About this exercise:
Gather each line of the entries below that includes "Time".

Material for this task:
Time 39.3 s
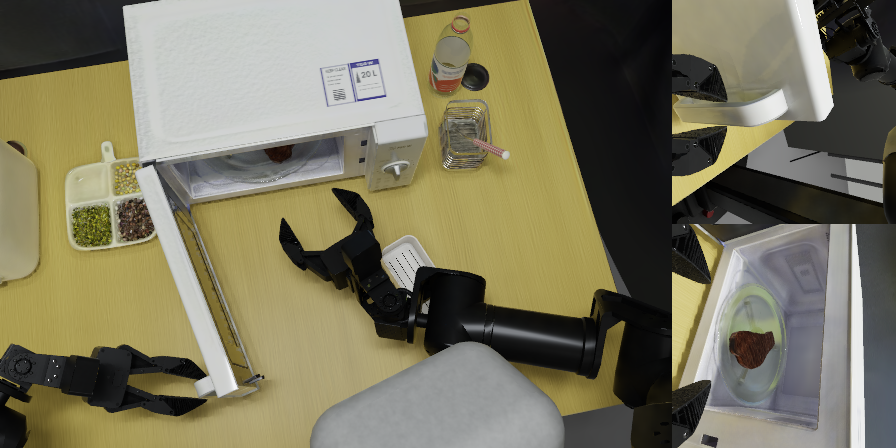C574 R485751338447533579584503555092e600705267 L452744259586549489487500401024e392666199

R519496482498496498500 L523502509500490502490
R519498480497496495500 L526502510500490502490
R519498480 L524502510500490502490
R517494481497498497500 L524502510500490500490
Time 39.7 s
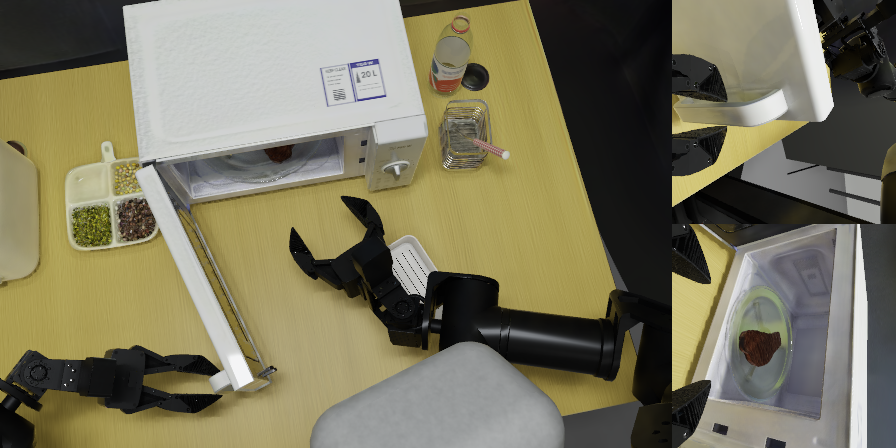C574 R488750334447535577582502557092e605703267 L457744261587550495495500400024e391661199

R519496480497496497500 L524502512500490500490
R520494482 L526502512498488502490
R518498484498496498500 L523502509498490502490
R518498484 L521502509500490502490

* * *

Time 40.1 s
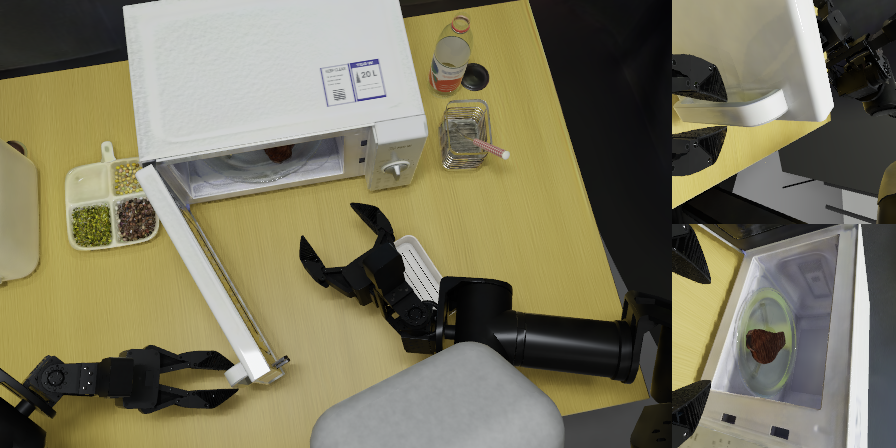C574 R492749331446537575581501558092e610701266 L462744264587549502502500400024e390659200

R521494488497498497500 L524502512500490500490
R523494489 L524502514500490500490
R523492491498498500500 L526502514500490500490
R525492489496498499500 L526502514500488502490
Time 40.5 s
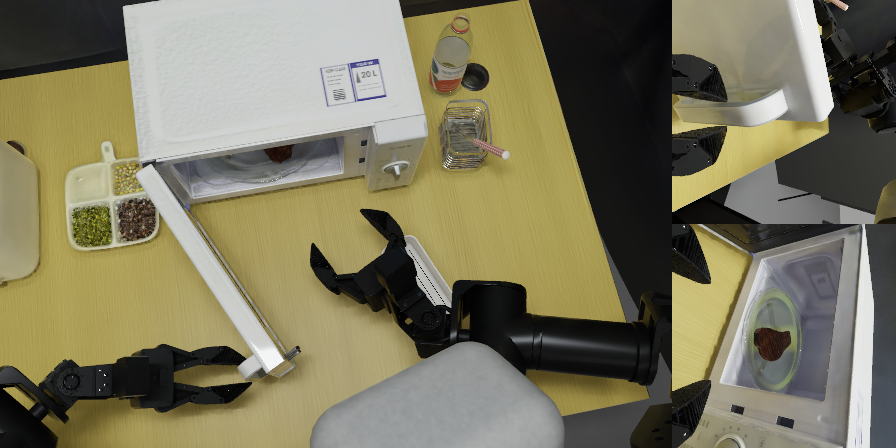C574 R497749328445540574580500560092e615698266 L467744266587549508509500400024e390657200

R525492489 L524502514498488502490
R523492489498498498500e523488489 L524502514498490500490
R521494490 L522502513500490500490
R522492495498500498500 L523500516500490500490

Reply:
Time 39.3 s
Time 39.7 s
Time 40.1 s
Time 40.5 s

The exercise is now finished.